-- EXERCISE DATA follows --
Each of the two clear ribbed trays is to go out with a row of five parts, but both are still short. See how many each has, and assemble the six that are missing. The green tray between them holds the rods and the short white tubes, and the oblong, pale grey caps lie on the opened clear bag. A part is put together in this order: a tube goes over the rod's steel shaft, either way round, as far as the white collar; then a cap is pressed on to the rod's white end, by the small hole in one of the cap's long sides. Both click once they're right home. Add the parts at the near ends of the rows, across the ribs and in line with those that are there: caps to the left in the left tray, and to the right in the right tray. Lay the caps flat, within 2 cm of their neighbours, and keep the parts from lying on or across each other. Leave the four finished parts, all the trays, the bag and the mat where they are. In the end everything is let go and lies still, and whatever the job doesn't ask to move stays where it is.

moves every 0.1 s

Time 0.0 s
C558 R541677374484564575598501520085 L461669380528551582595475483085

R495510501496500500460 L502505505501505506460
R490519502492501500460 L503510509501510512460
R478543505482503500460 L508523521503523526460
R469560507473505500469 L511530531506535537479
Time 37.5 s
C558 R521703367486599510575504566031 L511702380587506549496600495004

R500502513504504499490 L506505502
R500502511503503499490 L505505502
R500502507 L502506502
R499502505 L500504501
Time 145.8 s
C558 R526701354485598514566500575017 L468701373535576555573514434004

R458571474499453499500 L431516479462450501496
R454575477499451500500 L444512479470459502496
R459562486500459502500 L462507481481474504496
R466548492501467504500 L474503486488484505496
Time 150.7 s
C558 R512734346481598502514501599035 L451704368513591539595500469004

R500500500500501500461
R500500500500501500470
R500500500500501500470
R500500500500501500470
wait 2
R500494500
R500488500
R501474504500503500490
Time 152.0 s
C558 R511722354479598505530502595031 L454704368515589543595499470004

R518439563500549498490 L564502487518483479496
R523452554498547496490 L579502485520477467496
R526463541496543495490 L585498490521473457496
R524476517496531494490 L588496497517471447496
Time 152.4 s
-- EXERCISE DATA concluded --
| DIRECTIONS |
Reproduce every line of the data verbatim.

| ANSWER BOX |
Each of the two clear ribbed trays is to go out with a row of five parts, but both are still short. See how many each has, and assemble the six that are missing. The green tray between them holds the rods and the short white tubes, and the oblong, pale grey caps lie on the opened clear bag. A part is put together in this order: a tube goes over the rod's steel shaft, either way round, as far as the white collar; then a cap is pressed on to the rod's white end, by the small hole in one of the cap's long sides. Both click once they're right home. Add the parts at the near ends of the rows, across the ribs and in line with those that are there: caps to the left in the left tray, and to the right in the right tray. Lay the caps flat, within 2 cm of their neighbours, and keep the parts from lying on or across each other. Leave the four finished parts, all the trays, the bag and the mat where they are. In the end everything is let go and lies still, and whatever the job doesn't ask to move stays where it is.

moves every 0.1 s

Time 0.0 s
C558 R541677374484564575598501520085 L461669380528551582595475483085

R495510501496500500460 L502505505501505506460
R490519502492501500460 L503510509501510512460
R478543505482503500460 L508523521503523526460
R469560507473505500469 L511530531506535537479
Time 37.5 s
C558 R521703367486599510575504566031 L511702380587506549496600495004

R500502513504504499490 L506505502
R500502511503503499490 L505505502
R500502507 L502506502
R499502505 L500504501
Time 145.8 s
C558 R526701354485598514566500575017 L468701373535576555573514434004

R458571474499453499500 L431516479462450501496
R454575477499451500500 L444512479470459502496
R459562486500459502500 L462507481481474504496
R466548492501467504500 L474503486488484505496
Time 150.7 s
C558 R512734346481598502514501599035 L451704368513591539595500469004

R500500500500501500461
R500500500500501500470
R500500500500501500470
R500500500500501500470
wait 2
R500494500
R500488500
R501474504500503500490
Time 152.0 s
C558 R511722354479598505530502595031 L454704368515589543595499470004

R518439563500549498490 L564502487518483479496
R523452554498547496490 L579502485520477467496
R526463541496543495490 L585498490521473457496
R524476517496531494490 L588496497517471447496
Time 152.4 s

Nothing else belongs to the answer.